This project focuses on training a Recurrent Neural Network (RNN) to generate text in the distinctive style of William Shakespeare. The dataset used is "The Complete Works of William Shakespeare," which can be found here. The RNN is implemented using TensorFlow, and the model architecture is based on a Gated Recurrent Unit (GRU) with an embedding layer.
- NumPy
- Pandas
- Matplotlib
- TensorFlow
The chosen dataset comprises all of Shakespeare's works, providing a large corpus of text with a distinctive style. This dataset is preferred for its size and unique characteristics.
To input text into the neural network, numeric indices are assigned to each character. Two dictionaries are created to map between numeric indices and characters.
Training sequences are generated by shifting the text sequence by one character. For instance:
- Sequence In: "Hello my nam"
- Sequence Out: "ello my name"
Batches are created by shuffling the sequences into a random order to prevent overfitting to specific sections of the text.

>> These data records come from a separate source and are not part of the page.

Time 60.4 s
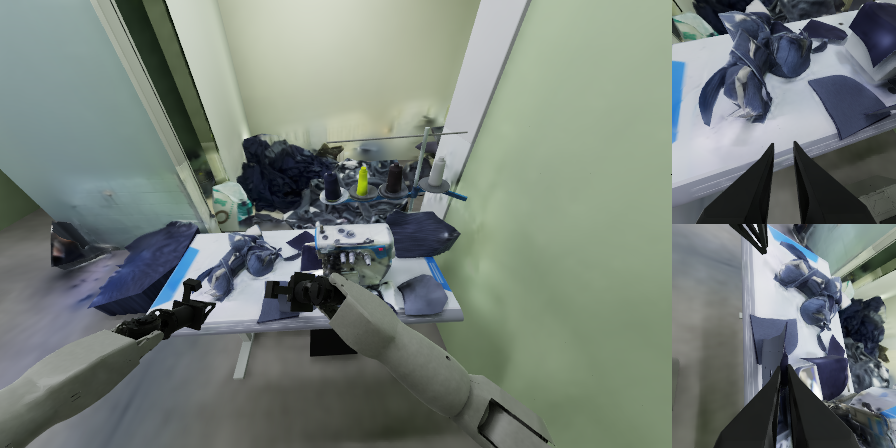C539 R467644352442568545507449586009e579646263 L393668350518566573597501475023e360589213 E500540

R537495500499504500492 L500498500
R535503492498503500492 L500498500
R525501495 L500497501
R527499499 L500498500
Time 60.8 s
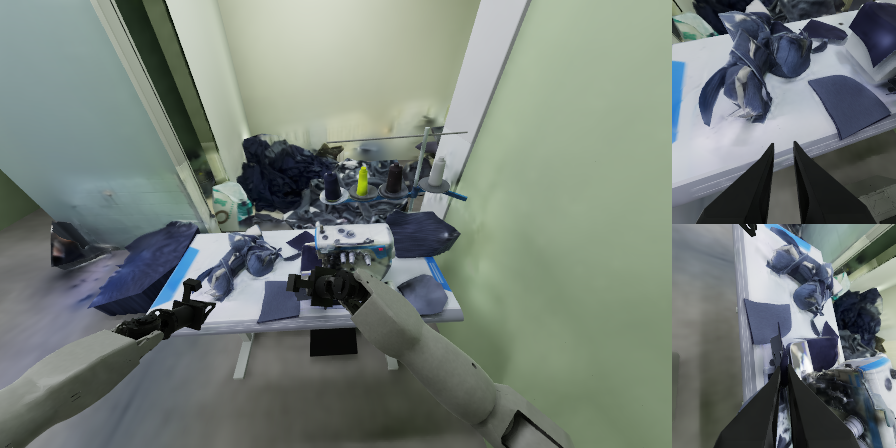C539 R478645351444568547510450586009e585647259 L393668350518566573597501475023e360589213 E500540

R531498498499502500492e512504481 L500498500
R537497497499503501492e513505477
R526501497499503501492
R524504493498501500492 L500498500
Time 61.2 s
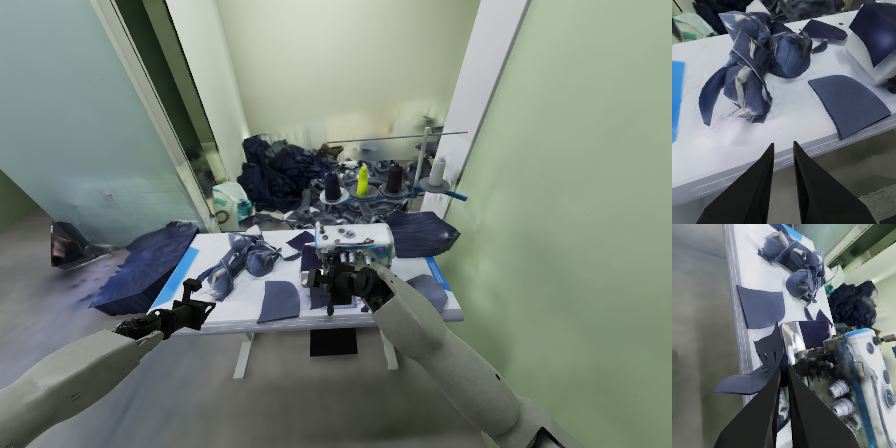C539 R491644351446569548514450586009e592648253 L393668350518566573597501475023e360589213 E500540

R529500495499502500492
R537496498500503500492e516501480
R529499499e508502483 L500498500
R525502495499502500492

The model is built using a GRU-based architecture with additional features, including an embedding layer. The embedding layer serves as the input layer, mapping character indices to vectors. The model uses sparse categorical crossentropy as the loss function.
Model: "sequential"
_________________________________________________________________
Layer (type) Output Shape Param #
=================================================================
embedding (Embedding) (128, None, 64) 5376
_________________________________________________________________
gru (GRU) (128, None, 1026) 3361176
_________________________________________________________________
dense (Dense) (128, None, 84) 86268
=================================================================
Total params: 3,452,820
Trainable params: 3,452,820
Non-trainable params: 0
A check is performed to ensure that the model predicts random characters without any training by passing in a batch.

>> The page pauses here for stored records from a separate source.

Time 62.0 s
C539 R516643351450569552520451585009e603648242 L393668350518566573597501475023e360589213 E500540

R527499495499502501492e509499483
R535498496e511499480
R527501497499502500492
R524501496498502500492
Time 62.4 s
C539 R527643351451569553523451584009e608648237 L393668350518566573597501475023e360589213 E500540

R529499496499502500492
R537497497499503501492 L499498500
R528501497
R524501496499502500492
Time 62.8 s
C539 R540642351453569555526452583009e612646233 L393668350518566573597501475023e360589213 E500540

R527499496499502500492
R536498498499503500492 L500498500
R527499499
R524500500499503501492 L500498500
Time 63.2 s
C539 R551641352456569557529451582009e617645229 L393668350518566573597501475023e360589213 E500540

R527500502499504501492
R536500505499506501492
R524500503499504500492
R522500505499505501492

A custom function is created to generate text from a given prompt using the trained GRU-based RNN model. The model is configured to expect a batch size of 1 for text generation.
To run the project, follow these steps:
- Download the dataset from here.
- Execute the provided Jupyter Notebook or Python script.
Feel free to experiment with different parameters and model architectures to enhance text generation capabilities.
Enjoy creating Shakespearean-like text with your trained RNN!